I am not a nutritionist!!!! But I do believe in proper nutrition. I think that providing my kids with the proper food (fuel) is very important for optimizing their development. “Eat the rainbow” is what people say. I do find it challenging to accomplish this at every meal, but over the course of the day I ensure that my kids eat something orange, green, blue and hopefully red. This is one of the reasons why I like to make soups or my “smoothie oatmeal” (check out my instagram for the recipe @arealmomstory) it is a way that I can get many different colors into one dish. I have been known to put pureed spinach in blueberry banana pancakes (try it- you really can’t taste it). Even making a comfort food like macaroni and cheese I will add cooked chopped spinach or shredded zucchini and carrot.
I believe that by having a proper diet you can optimize a child’s ability to develop by giving them all of the proper nutrients their bodies need to succeed. I need to do everything no matter how small it may seem to give my son the best chance to be successful. Check out my instagram @arealmomstory as I will continue to post recipes that my family loves.
Since I am a believer in nutrition, I knew that when my son was being solely formula fed there had to be something that I could add to fortify his formula for brain and muscle development. I consulted with a naturopath. I am only informing you of things that were suggested for my son after consulting with first a naturopath and then sending all of the suggestions to Oscar’s neurologist to ensure that it wouldn’t interfere with his medications. Before trying anything that I have written here consult with your child’s pediatrician or specialist!!!!

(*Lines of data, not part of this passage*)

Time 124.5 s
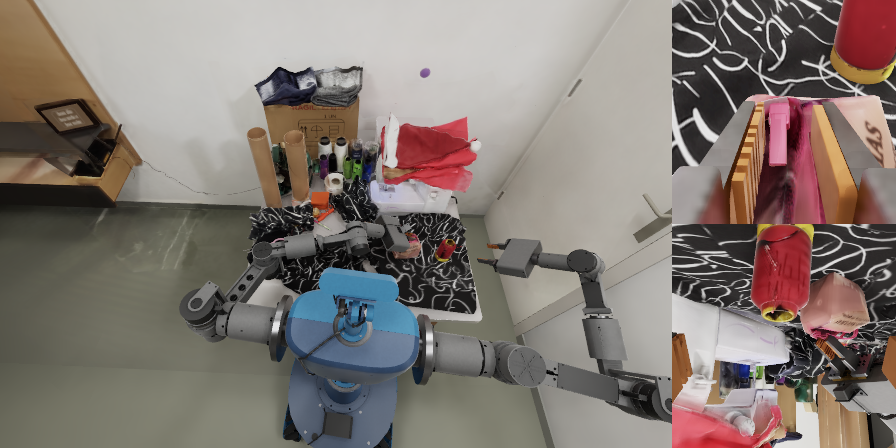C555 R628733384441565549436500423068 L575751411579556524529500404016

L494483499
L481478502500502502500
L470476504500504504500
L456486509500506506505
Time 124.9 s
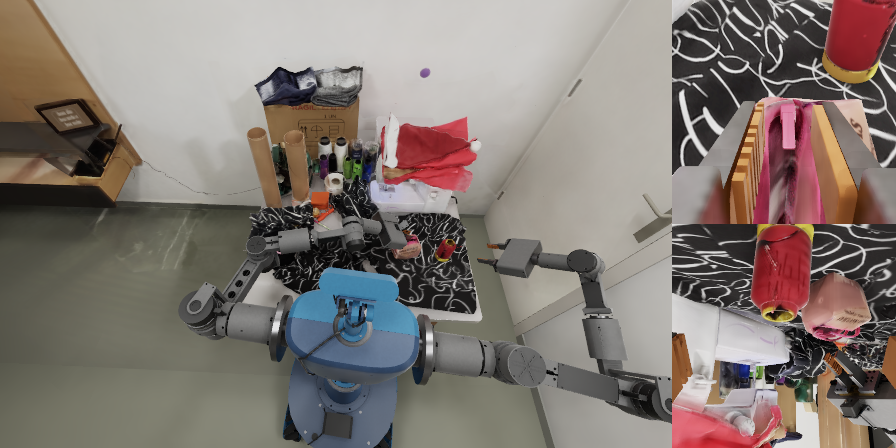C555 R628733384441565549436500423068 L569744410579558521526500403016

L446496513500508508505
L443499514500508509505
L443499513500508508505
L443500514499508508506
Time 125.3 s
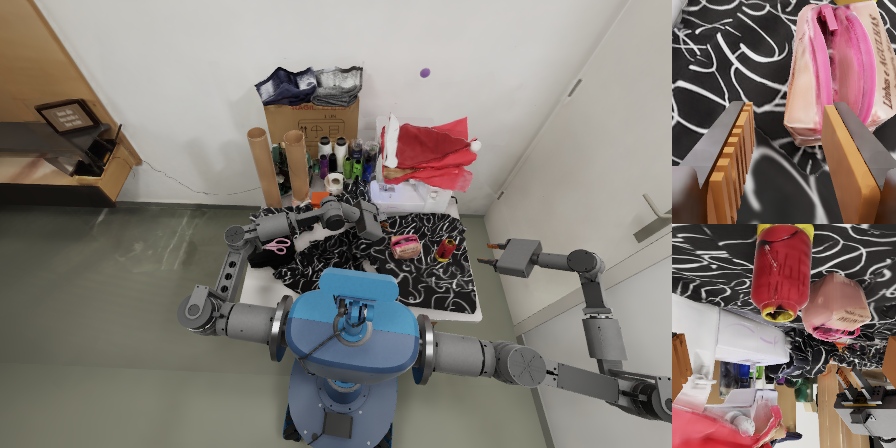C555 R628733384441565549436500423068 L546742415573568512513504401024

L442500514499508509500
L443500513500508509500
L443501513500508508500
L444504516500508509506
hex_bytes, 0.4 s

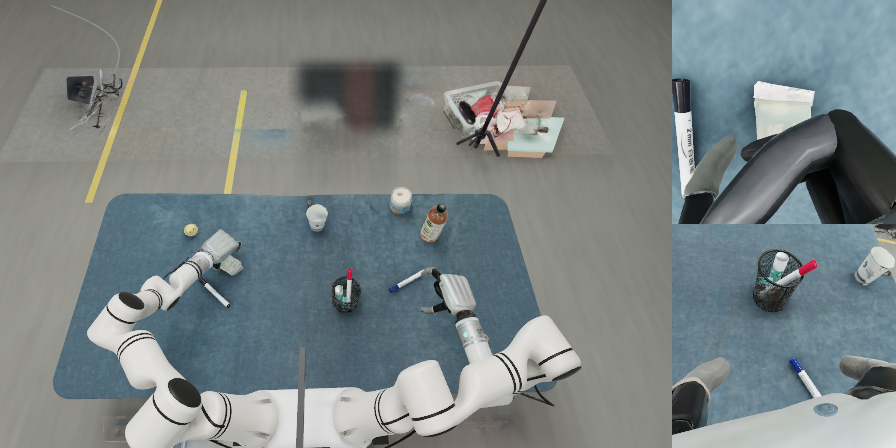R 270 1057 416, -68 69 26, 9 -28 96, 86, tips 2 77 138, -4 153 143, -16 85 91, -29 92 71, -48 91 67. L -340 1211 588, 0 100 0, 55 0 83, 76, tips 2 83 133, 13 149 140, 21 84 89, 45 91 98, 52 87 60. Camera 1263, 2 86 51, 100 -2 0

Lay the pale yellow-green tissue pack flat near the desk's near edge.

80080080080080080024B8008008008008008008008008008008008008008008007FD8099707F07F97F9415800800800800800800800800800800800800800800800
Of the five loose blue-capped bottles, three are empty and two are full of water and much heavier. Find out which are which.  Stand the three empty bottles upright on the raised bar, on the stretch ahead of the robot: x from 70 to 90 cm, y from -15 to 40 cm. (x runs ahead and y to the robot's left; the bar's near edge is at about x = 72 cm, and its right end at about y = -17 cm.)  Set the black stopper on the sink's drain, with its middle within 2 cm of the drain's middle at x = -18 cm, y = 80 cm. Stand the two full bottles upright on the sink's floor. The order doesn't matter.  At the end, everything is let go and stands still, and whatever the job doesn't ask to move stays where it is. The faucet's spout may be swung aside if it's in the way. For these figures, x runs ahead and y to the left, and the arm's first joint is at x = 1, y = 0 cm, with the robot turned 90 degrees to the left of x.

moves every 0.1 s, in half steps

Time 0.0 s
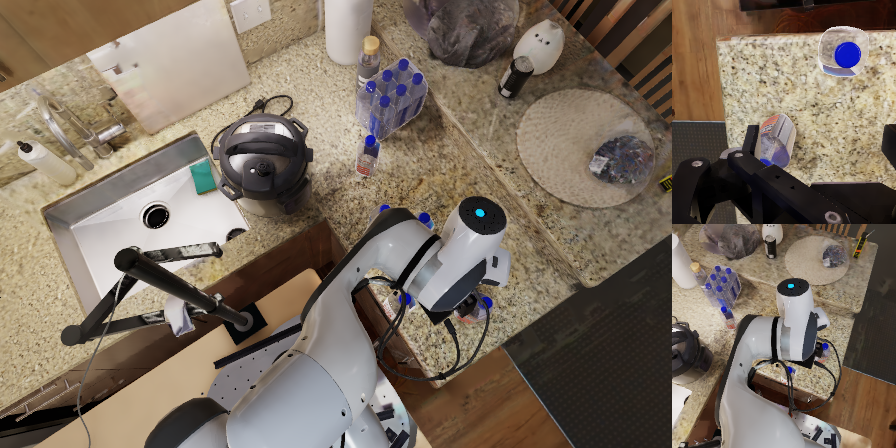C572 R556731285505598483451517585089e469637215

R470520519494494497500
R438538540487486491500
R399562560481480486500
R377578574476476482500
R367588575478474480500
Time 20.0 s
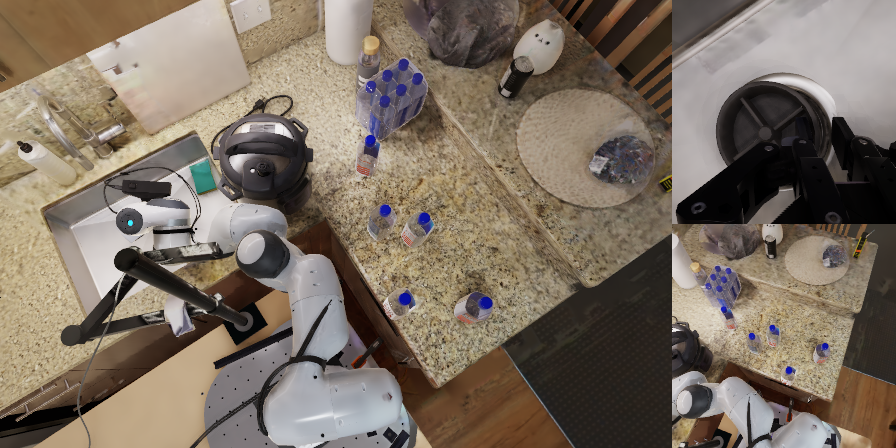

The truth is, I don’t know if these things are helping Oscar. The only way to truly find out would be if I had had 2 of the exact same child and had given supplements to one and not to the other and then to wait and see if one child had faired better. This of course is impossible. So, I look at Oscar and see that he is doing much better than was expected and I think that it could be partially related to these supplements.
Anyways, here are the supplements that we give Oscar every day:
- SON Formula- (for muscle development) a raw amino acid, he gets 4 crushed tablets/day diluted in his milk. We prepare his bottles every night to allow the tablets time to dissolve in his milk before giving it to him the next day.
- Children’s DHA- (for brain development) now that he is bigger he gets 2mL/day (we also put this in his milk at night).
- Vitamin D- He still gets 400iu of Vitamin D daily
I am not an expert or pretending to be one. I just want to share some things that seem to be working for Oscar right now. I hope that you have found this to be helpful! I just want to remind you to please consult with your child’s pediatrician or specialist before trying anything new with your child.